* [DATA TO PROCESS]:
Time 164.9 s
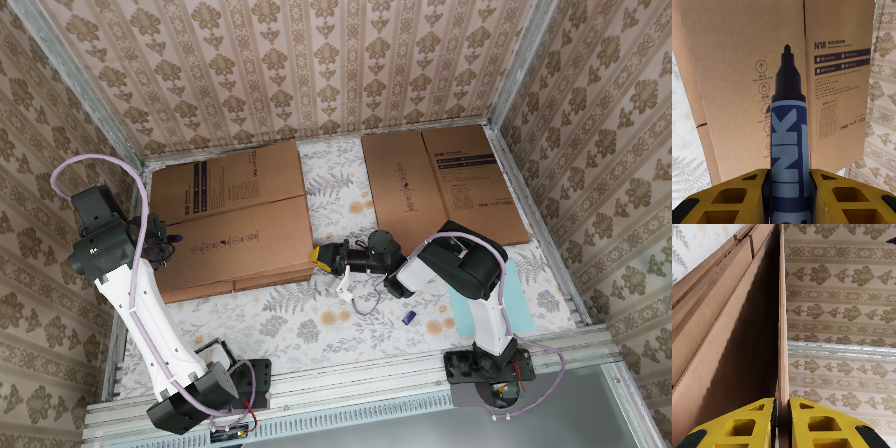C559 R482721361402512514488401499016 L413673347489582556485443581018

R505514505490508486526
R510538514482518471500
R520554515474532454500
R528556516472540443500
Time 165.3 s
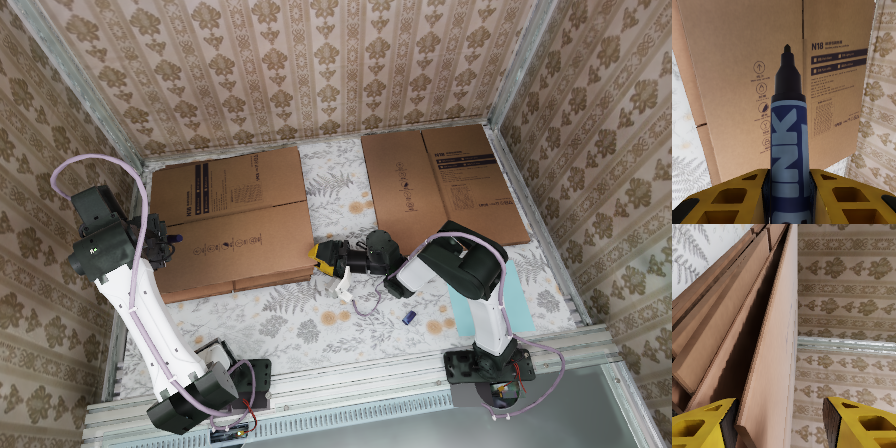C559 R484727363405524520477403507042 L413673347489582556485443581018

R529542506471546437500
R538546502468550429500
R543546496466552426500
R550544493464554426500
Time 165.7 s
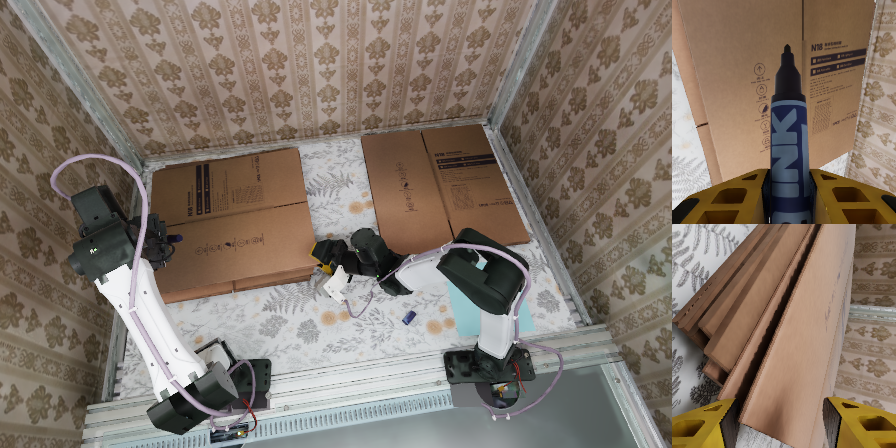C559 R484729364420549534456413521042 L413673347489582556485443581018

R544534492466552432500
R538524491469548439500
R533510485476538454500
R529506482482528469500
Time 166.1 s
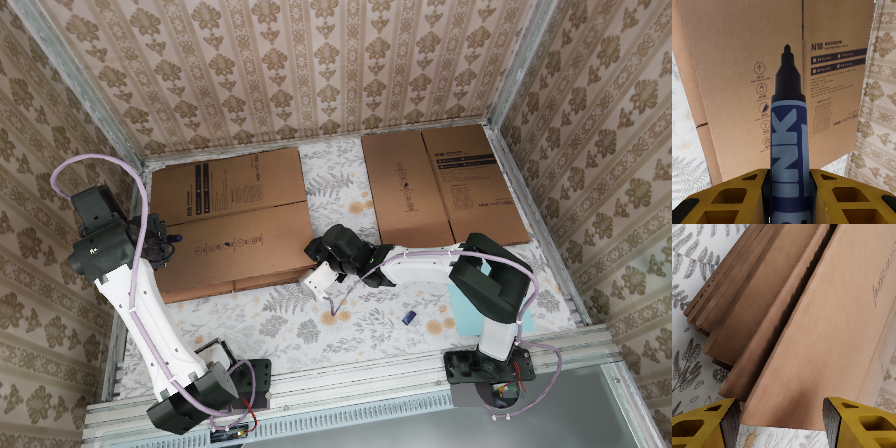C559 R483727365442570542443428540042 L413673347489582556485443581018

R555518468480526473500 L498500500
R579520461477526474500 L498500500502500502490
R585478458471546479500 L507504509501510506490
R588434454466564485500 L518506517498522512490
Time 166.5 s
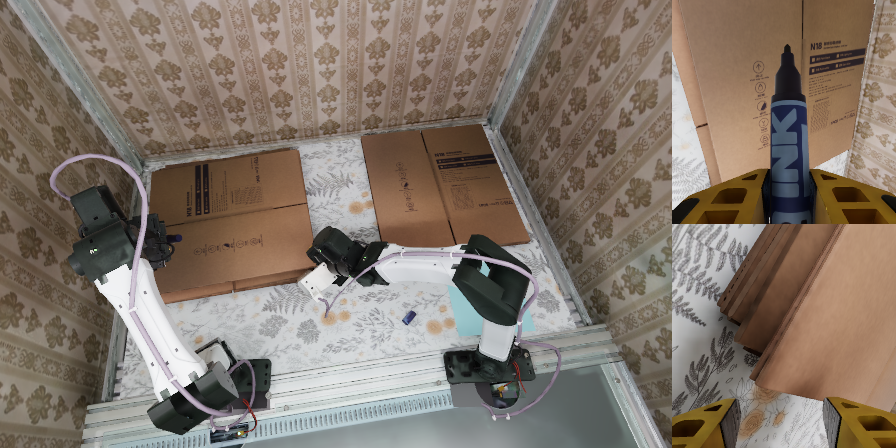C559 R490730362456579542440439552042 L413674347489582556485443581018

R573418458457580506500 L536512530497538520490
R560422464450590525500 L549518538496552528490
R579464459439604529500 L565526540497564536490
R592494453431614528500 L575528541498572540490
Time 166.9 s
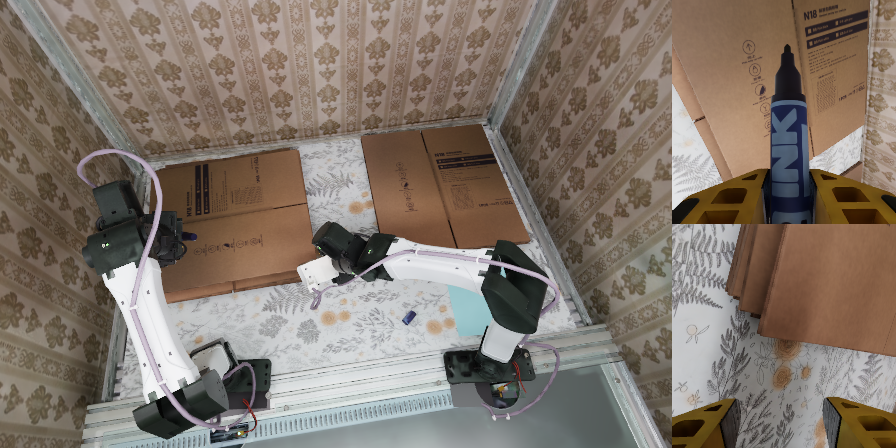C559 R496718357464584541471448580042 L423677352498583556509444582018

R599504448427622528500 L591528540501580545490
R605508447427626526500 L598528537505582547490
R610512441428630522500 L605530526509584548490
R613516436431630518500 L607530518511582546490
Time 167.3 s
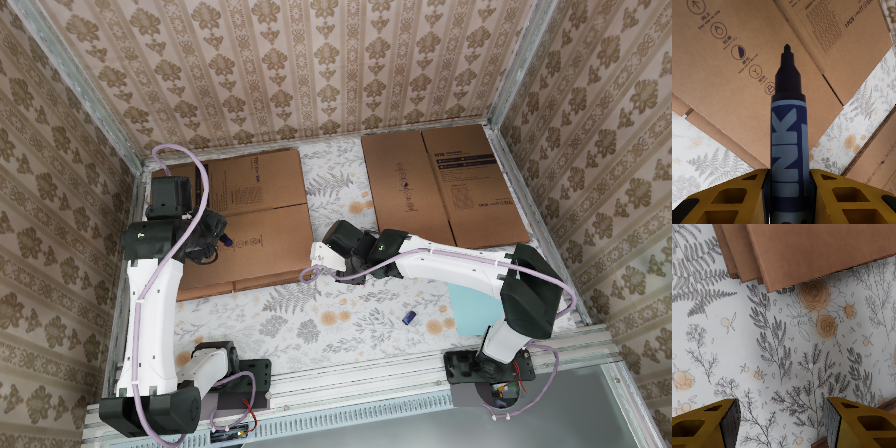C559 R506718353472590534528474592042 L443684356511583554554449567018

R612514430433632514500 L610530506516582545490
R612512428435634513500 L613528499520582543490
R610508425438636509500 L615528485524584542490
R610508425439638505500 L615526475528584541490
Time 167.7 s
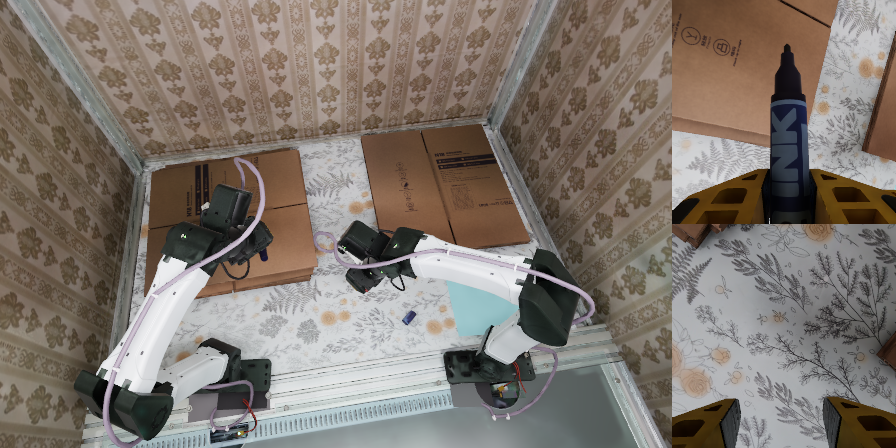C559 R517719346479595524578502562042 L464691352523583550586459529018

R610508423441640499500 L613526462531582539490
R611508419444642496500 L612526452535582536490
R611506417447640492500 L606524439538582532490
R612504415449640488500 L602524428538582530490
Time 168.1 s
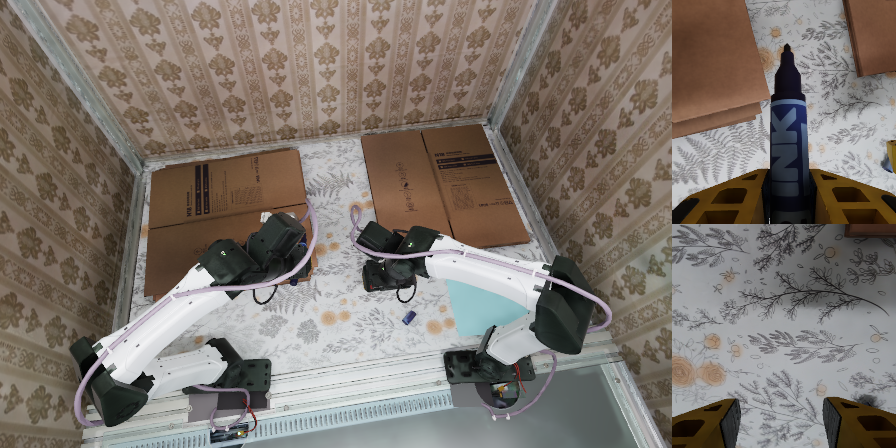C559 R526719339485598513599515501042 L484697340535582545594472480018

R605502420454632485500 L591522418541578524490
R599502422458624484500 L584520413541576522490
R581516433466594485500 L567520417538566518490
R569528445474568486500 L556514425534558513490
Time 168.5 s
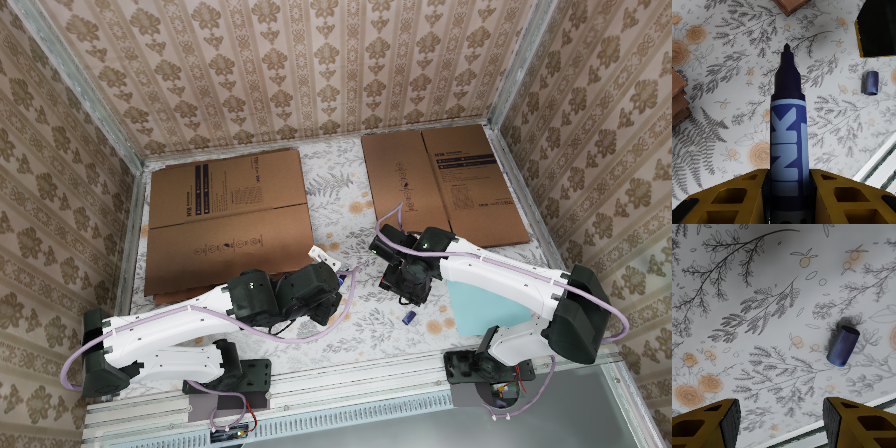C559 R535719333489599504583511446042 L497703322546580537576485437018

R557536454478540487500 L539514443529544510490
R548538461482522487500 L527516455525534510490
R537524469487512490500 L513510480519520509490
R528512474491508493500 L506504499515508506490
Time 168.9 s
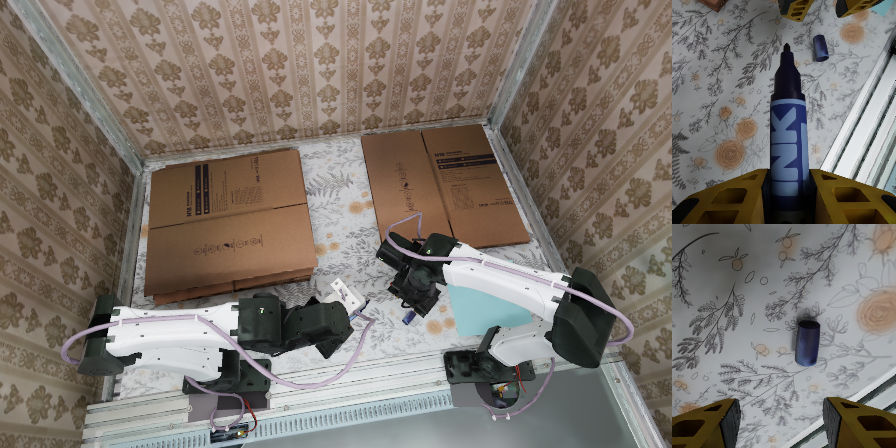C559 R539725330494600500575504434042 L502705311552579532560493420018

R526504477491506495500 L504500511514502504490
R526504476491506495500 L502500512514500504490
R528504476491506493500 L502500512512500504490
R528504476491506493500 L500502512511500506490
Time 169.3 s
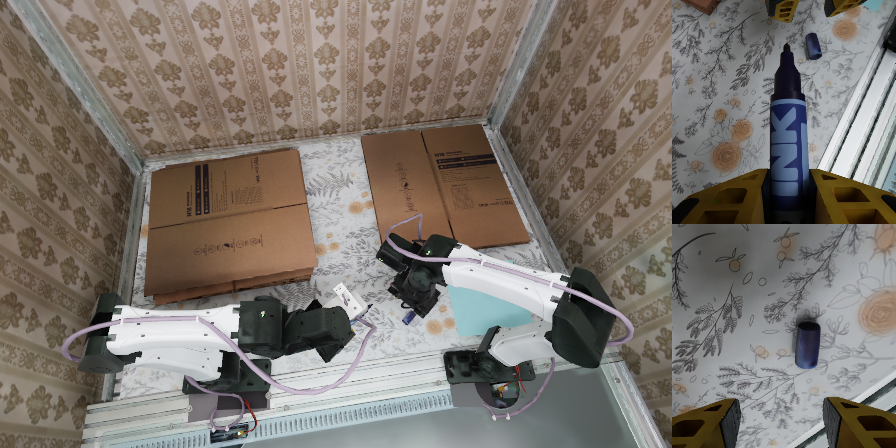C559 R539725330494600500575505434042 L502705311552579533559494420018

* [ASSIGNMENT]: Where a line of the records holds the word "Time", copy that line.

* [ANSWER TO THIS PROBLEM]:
Time 164.9 s
Time 165.3 s
Time 165.7 s
Time 166.1 s
Time 166.5 s
Time 166.9 s
Time 167.3 s
Time 167.7 s
Time 168.1 s
Time 168.5 s
Time 168.9 s
Time 169.3 s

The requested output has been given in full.